夏場になると、昼寝をする人が多いと思います。熱帯夜など寝苦しい夜があれば昼間は眠くなります。観光バスで団体旅行に行くとバスの中で運転手以外の皆さんがみな寝ているということはよくあることです。運転手が寝てしまうと大事故につながります。仕事中に眠気が出るようですと、もう病気に近いかもしれません。

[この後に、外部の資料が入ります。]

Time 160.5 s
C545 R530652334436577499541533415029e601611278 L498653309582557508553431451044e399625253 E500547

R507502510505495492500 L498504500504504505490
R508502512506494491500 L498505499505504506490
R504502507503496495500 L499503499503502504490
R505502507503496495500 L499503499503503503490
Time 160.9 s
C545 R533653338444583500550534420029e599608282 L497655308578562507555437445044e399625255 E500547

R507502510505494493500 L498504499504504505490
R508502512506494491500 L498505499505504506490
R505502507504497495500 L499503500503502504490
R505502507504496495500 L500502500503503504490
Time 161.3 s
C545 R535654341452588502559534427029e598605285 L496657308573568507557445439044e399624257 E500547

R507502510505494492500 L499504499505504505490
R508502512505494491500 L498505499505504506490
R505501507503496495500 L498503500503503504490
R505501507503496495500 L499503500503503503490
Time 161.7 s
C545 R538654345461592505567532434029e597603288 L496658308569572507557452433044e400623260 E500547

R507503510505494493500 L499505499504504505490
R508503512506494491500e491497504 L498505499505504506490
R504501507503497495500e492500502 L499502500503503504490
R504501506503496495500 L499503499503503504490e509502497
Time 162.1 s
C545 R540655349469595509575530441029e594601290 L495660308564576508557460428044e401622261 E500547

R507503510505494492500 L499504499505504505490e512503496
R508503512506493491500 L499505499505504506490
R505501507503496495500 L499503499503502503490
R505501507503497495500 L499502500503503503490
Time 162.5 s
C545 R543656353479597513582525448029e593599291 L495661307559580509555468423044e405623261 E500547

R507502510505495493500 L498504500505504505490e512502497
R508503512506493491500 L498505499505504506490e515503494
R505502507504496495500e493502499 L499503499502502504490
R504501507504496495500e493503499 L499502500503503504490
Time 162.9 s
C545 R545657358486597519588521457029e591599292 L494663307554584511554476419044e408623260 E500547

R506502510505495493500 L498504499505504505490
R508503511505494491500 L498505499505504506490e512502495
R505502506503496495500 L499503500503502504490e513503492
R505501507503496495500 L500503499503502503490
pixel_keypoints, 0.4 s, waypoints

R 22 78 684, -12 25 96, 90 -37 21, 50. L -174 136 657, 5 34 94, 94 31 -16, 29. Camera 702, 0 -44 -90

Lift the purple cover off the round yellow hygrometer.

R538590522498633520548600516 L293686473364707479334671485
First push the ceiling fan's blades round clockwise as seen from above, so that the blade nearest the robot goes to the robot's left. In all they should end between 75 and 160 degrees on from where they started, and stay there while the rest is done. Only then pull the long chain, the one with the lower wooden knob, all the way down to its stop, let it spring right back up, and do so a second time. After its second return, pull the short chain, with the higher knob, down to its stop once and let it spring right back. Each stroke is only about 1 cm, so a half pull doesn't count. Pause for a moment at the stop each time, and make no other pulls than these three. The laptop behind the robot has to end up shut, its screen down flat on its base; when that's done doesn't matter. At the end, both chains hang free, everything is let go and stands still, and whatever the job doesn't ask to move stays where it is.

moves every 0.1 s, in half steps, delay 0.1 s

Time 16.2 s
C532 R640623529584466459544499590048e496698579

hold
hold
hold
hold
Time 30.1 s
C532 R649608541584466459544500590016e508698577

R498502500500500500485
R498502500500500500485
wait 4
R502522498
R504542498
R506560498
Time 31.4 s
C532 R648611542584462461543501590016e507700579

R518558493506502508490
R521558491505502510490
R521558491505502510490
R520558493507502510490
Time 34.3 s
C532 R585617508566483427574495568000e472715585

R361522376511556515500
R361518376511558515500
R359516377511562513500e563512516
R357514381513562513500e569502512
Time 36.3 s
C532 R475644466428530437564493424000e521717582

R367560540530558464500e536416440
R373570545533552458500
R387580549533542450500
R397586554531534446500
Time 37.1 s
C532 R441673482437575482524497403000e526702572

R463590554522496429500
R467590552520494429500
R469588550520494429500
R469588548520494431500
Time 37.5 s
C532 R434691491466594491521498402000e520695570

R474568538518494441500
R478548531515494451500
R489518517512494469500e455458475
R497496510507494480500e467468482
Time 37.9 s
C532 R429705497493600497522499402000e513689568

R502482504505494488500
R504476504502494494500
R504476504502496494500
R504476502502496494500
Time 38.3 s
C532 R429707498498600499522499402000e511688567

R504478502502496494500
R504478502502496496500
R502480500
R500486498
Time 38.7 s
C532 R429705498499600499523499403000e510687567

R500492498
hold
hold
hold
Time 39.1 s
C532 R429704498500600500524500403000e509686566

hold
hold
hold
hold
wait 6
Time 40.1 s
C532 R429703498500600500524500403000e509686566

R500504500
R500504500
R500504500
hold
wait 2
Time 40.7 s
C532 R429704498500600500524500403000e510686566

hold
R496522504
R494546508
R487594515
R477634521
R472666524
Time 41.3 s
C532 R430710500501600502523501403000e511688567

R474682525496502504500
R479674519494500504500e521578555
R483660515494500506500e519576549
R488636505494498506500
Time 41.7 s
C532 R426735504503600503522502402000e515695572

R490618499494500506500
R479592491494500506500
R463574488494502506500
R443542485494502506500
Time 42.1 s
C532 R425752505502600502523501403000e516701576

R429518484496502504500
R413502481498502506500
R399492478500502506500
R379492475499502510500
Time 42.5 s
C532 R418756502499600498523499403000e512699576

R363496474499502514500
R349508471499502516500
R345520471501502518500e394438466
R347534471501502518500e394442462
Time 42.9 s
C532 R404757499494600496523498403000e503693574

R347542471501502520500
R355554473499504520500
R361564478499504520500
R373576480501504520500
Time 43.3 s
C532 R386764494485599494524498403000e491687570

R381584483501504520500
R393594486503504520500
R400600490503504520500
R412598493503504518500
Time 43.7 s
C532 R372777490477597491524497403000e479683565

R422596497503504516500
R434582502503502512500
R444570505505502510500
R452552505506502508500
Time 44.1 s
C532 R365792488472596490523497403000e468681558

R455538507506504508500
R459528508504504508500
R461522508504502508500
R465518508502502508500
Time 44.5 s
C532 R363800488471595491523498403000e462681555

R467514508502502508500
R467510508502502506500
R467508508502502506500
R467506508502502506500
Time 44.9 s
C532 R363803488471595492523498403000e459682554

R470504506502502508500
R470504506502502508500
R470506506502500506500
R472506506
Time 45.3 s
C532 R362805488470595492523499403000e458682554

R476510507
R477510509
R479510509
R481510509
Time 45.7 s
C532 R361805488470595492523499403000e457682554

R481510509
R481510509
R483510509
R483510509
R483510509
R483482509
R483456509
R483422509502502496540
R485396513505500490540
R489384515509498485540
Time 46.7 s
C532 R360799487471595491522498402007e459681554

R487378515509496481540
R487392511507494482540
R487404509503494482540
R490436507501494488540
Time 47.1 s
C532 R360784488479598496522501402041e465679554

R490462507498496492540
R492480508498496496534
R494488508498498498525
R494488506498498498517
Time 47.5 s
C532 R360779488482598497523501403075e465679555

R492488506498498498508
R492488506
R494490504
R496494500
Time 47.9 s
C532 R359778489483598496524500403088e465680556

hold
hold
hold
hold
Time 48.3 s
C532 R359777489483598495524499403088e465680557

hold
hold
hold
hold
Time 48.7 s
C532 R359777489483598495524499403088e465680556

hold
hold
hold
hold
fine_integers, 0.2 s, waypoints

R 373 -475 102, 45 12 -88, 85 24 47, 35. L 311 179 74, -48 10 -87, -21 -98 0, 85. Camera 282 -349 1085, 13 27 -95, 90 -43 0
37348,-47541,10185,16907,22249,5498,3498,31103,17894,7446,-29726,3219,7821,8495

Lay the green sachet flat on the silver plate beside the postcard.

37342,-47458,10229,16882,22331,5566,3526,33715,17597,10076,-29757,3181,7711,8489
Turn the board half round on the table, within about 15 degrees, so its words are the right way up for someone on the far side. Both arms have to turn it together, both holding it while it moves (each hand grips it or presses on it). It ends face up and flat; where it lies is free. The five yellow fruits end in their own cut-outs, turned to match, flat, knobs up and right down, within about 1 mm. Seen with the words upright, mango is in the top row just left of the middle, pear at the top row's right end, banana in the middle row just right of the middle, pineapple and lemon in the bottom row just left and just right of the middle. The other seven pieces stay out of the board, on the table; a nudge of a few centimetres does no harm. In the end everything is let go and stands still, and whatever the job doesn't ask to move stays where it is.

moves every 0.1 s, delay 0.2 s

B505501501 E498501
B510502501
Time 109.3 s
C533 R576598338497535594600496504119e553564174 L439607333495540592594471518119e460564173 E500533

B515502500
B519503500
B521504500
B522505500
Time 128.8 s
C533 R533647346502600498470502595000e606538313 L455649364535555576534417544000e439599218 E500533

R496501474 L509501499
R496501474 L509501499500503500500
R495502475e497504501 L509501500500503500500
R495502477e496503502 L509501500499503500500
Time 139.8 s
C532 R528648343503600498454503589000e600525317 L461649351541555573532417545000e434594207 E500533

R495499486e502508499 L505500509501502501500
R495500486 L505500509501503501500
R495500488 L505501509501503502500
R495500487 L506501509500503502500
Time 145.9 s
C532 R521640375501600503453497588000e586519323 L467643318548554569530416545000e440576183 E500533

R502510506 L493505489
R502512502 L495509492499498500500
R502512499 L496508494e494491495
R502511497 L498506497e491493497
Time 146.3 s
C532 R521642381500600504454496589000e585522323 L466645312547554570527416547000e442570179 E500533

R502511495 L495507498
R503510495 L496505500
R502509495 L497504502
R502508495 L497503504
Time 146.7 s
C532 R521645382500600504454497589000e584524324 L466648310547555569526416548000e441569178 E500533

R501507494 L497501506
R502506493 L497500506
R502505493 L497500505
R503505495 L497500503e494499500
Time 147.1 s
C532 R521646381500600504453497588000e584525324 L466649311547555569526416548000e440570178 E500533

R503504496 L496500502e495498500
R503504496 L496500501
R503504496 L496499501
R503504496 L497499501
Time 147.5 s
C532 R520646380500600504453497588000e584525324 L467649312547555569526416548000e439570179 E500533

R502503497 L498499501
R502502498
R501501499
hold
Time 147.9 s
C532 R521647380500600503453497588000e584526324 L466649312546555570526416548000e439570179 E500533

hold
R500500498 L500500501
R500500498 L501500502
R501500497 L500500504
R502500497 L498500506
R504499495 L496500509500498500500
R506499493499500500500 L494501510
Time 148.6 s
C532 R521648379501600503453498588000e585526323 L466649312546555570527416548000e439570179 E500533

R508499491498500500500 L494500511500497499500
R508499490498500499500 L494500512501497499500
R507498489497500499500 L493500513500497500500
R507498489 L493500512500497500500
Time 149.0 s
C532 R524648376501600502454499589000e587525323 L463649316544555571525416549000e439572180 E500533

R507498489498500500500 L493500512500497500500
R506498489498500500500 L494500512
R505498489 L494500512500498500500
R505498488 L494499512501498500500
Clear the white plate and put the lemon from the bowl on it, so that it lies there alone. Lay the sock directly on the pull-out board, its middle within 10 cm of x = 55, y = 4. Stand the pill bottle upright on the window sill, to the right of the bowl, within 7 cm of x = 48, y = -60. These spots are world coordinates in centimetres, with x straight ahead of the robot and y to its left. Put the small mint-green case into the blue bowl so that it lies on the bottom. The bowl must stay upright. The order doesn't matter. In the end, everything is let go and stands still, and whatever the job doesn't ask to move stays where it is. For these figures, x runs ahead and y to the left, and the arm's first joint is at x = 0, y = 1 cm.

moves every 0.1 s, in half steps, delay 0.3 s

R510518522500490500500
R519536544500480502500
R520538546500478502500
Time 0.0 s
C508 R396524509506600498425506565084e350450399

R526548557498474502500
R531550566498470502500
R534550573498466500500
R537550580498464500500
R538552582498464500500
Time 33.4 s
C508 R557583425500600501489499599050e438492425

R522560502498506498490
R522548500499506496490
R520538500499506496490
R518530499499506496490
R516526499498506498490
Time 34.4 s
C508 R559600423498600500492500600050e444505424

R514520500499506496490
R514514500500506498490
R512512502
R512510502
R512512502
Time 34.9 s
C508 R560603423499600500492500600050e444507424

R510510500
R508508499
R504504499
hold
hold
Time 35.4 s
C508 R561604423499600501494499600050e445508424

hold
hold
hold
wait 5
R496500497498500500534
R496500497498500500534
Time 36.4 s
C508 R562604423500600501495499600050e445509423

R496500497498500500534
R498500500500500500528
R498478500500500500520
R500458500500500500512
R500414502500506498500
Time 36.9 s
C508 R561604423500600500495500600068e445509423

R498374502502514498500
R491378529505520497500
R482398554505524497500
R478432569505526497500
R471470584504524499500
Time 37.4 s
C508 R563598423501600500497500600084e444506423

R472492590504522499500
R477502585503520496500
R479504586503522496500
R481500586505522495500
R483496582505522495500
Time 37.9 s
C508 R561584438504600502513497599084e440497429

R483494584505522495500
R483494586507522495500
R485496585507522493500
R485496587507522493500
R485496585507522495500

睡眠中に無呼吸になる病気があり、「睡眠時無呼吸症候群」と言われます。
症状は、睡眠中のいびき、日中の過剰な眠気、睡眠中に息が止まっていると言われる(無呼吸の指摘)、夜間頻尿、全身倦怠感、起床時の頭痛、うつ状態、性機能低下、夜間体動異常、夜間覚醒、不眠、などがあります。 ここで言う無呼吸とは、10秒以上の呼吸停止のことです。無呼吸とまでいかなくても、酸素飽和度が3~4%低くなるものを低呼吸といいます。1時間に何回無呼吸や低呼吸があるかということを表すのが無呼吸・低呼吸指数(AHI)といいます。このAHIが5未満は正常で、5以上で睡眠時無呼吸症候群になります。AHIが5から15が軽症、15から30が中等症、30以上が重症です。
榊原博樹氏の某製造工場での職員全員(男性1007人)の簡易モニターによる研究結果ではAHI5以上の方が25.4%、AHI10以上の方が11.6%、15以上のかたが6.4%、30以上の方が1.8%いたということです。 つまり、睡眠時無呼吸症候群の方は男性の4人に1人いるということです。ものすごく多いということです。

○睡眠時無呼吸症候群の原因
原因は咽頭腔の狭小が遺伝的にあり、そこに肥満が加わったり、加齢現象が加わったりすることが考えられています。そのほかに悪化因子として、喫煙、慢性閉塞性肺疾患、飲酒があります。 合併症として、高血圧、不整脈、心不全、脳血管障害、糖尿病、脂質異常症、胃食道逆流症などを引き起こしやすくなります。

○睡眠時無呼吸症候群の診断と治療
診断方法としては、まず問診があります。代表的なものはエプワース眠気尺度(Epworth Sleepiness Scale: ESS)です。総得点24点であり、11点以上は睡眠時無呼吸の疑いがあります(下表参照)。 さらに簡易睡眠時無呼吸モニターがあり、一晩、家庭で呼吸流量測定用カニューレと酸素飽和度測定器をつけてもらうと、大まかにAHIが解ります。
これでいよいよ疑わしいときは睡眠専門クリニックに行き、一晩入院で脳波や、心電図やビデオモニターなどをつけて睡眠時無呼吸の正確な診断をします。

治療は、軽症ですと睡眠体位の工夫、口腔内の装置を入れることなどがあり、重症では鼻マスクを睡眠中に着けて人工呼吸器をつける方法もあります。
いびきや無呼吸が気になる方は、まずESSをやってみて、11点以上なら受診しましょう。睡眠中のことは検査しないとわからないものです。 (当院には簡易睡眠時無呼吸モニターがあります。)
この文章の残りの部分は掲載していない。